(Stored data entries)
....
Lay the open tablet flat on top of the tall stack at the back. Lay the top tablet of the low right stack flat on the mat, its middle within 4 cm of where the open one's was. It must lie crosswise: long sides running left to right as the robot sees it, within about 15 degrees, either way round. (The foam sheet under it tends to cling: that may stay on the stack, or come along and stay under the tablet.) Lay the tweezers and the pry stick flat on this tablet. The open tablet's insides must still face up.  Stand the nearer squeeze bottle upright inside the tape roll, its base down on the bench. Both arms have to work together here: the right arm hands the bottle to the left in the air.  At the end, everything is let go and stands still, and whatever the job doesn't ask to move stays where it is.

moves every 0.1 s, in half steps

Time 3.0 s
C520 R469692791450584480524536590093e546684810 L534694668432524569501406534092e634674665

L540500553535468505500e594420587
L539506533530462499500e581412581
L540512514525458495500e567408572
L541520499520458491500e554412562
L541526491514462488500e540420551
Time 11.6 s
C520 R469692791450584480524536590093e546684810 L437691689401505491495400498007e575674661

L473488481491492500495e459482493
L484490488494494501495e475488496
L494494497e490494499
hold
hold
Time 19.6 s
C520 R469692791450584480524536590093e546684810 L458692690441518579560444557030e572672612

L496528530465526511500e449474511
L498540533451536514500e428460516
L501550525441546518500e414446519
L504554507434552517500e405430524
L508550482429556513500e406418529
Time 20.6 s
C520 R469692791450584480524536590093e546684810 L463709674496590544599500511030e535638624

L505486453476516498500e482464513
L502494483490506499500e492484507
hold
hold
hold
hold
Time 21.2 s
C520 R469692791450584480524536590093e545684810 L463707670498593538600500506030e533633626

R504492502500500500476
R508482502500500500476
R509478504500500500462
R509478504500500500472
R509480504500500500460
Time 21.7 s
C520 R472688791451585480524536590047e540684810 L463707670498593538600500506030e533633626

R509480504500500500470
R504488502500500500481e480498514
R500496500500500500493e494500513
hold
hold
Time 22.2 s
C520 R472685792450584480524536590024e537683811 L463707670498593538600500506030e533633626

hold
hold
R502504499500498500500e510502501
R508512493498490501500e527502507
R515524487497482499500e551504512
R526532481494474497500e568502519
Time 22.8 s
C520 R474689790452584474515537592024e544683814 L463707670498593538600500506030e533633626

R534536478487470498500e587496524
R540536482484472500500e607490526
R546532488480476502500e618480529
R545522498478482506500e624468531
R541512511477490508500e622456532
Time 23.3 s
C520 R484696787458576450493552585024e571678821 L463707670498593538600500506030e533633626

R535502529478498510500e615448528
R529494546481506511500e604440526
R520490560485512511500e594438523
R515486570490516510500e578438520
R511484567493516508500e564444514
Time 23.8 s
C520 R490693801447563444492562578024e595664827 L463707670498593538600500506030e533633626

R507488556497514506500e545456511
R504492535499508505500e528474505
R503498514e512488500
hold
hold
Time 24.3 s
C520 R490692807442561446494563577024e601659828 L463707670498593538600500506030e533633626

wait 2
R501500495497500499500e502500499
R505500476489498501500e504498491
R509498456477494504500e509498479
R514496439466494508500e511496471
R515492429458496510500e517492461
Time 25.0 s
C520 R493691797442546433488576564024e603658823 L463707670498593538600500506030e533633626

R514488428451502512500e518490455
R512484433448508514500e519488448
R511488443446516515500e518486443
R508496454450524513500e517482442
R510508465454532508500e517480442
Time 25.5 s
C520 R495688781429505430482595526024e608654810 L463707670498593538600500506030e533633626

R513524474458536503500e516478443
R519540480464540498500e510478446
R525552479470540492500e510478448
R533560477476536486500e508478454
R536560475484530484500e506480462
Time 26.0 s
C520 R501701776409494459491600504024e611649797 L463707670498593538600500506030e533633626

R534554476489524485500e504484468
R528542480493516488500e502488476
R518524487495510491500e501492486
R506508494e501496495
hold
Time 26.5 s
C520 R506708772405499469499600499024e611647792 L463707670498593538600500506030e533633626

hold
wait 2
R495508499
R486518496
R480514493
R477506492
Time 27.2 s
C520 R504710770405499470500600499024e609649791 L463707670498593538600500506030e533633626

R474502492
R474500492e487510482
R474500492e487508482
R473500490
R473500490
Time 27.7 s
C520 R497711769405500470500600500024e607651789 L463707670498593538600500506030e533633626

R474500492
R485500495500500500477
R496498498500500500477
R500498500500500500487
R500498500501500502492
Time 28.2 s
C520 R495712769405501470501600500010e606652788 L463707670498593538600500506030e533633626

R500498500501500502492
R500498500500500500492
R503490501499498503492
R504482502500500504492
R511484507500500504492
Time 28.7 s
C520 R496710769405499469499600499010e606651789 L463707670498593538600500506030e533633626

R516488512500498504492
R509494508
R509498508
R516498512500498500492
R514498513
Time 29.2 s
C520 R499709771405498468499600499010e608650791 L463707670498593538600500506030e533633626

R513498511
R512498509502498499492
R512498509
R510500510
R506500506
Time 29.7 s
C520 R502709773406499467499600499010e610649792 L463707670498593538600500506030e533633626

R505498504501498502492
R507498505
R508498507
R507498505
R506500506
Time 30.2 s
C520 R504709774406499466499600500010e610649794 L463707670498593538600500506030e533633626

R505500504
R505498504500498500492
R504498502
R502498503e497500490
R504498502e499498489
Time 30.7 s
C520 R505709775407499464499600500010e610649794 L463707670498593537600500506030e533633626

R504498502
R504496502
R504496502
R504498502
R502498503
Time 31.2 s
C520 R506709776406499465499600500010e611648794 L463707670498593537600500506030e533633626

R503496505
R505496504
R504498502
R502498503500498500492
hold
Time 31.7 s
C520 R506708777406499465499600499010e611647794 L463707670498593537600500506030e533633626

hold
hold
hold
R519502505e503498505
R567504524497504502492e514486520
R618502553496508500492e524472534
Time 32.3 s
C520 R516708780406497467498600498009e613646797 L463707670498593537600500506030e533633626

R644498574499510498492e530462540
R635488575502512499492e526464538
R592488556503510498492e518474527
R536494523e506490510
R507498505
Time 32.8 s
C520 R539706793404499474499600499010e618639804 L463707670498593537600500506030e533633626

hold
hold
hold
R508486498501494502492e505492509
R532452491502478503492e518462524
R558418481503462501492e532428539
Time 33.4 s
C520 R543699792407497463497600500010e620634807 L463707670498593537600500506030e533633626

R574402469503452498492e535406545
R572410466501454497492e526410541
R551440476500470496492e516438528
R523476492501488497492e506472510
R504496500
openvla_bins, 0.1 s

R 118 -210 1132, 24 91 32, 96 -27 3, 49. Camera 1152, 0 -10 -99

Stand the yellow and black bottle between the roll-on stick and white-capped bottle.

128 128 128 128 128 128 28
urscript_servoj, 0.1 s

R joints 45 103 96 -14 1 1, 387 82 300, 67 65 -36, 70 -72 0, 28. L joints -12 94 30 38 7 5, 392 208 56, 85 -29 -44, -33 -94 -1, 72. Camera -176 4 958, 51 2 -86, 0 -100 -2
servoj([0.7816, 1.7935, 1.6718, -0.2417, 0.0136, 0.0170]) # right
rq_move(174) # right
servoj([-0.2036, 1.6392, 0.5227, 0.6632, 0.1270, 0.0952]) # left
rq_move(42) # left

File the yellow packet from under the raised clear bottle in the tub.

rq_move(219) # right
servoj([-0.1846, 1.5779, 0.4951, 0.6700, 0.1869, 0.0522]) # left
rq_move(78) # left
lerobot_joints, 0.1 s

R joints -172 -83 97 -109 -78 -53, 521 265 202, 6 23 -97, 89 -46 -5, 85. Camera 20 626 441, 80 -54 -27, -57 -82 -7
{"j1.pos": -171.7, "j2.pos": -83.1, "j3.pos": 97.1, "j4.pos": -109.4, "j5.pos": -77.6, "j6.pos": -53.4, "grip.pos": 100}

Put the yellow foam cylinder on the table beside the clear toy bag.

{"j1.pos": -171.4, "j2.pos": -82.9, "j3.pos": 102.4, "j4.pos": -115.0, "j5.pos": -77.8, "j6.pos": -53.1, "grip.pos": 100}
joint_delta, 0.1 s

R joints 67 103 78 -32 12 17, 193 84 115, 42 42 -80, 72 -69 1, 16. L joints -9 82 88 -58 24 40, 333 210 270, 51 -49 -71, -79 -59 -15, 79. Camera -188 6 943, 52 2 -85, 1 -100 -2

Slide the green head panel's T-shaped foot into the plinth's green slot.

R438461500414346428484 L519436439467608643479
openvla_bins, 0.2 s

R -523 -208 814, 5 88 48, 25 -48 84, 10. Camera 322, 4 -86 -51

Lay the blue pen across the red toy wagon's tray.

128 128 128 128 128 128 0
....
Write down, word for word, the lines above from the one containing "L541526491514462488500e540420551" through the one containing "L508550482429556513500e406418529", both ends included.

L541526491514462488500e540420551
Time 11.6 s
C520 R469692791450584480524536590093e546684810 L437691689401505491495400498007e575674661

L473488481491492500495e459482493
L484490488494494501495e475488496
L494494497e490494499
hold
hold
Time 19.6 s
C520 R469692791450584480524536590093e546684810 L458692690441518579560444557030e572672612

L496528530465526511500e449474511
L498540533451536514500e428460516
L501550525441546518500e414446519
L504554507434552517500e405430524
L508550482429556513500e406418529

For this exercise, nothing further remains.